El periodismo es crucial. Todos los que tenemos el honor de asumir alguna responsabilidad pública nos hemos forjado gracias a la libertad de prensa. Voces libres, bellamente expresadas y con credibilidad, son el baño más gratificante de ciencia en píldoras. No solo podemos leer periódicos, sino que debemos leerlos para opinar con fundamento. Además, la rapidez de los acontecimientos y la necesidad de información inmediata, potencia decisivamente el periodismo digital.
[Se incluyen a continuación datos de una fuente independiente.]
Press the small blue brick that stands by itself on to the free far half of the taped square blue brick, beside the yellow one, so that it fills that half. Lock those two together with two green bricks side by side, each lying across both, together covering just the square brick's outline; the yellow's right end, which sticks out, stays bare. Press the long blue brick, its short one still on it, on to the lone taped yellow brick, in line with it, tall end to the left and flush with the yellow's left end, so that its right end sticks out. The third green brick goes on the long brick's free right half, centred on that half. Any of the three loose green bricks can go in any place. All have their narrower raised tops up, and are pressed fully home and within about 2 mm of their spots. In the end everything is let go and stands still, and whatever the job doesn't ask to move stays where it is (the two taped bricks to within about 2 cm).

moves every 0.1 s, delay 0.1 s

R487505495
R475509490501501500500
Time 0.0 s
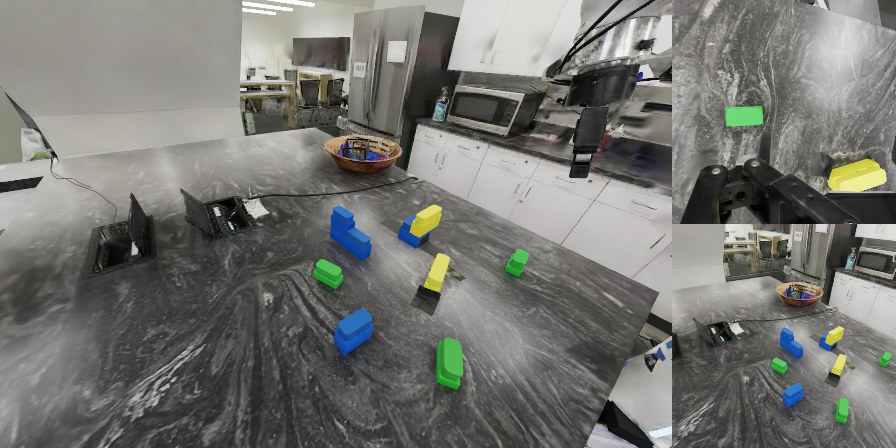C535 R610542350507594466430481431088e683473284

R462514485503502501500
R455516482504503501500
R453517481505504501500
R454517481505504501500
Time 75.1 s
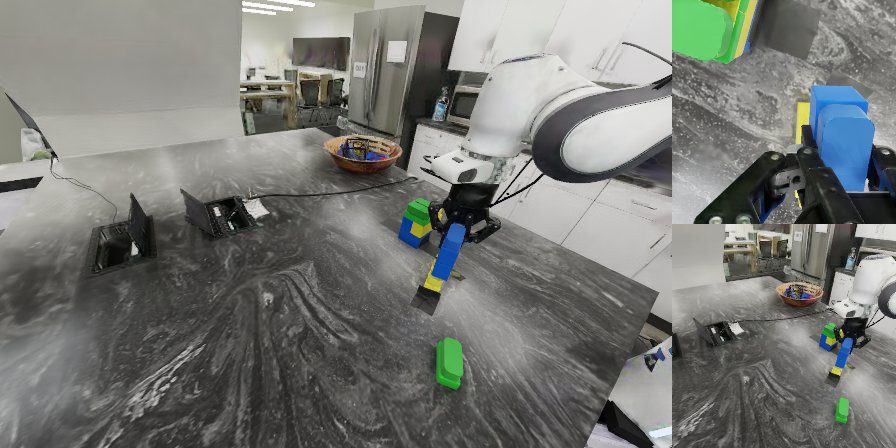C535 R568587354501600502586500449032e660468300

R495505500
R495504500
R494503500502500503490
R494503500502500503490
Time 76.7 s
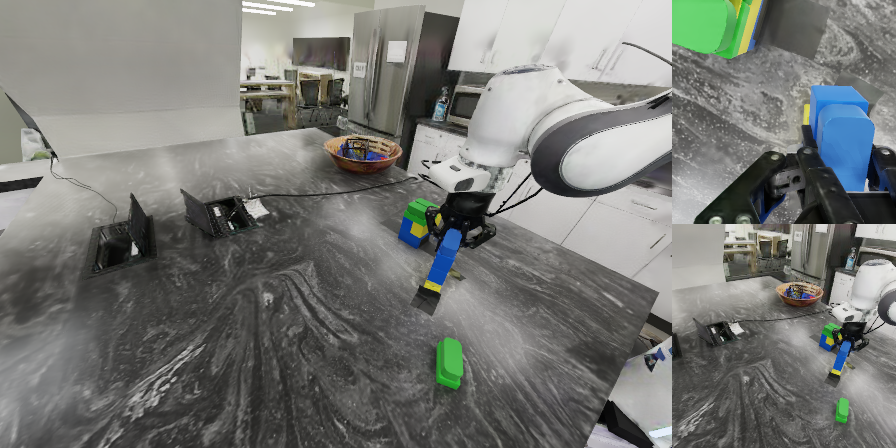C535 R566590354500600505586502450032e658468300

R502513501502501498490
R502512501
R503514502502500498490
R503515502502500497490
Aquí el acceso mediante dispositivos desde cualquier sitio, en cualquier momento, facilita el lazo entre periodismo y lector fiel.



¿Cómo cree que se debería apoyar la labor social del periodismo? ¿Recomendaría las suscripciones online a una o varias cabeceras?

Lo deseable sería suscribirse a varios medios para extraer la chispa de la verdad o lo verosímil, de su lectura. Sin embargo, todos somos animales con apego, y nos gusta alinearnos con el medio que nos ofrece confianza, y orillar otros. La prensa amiga nunca falla. Llega diariamente y te enseña lo actual, lo divino y lo humano, y además lo acompaña de algunos prudentes criterios.



Para terminar, ¿cuál es su consejo principal para fomentar el espíritu crítico y el talento personal?

Leer y escuchar, mucho y de muchas fuentes. Y hacerlo con amplio margen de tolerancia, sin perder los grandes valores éticos.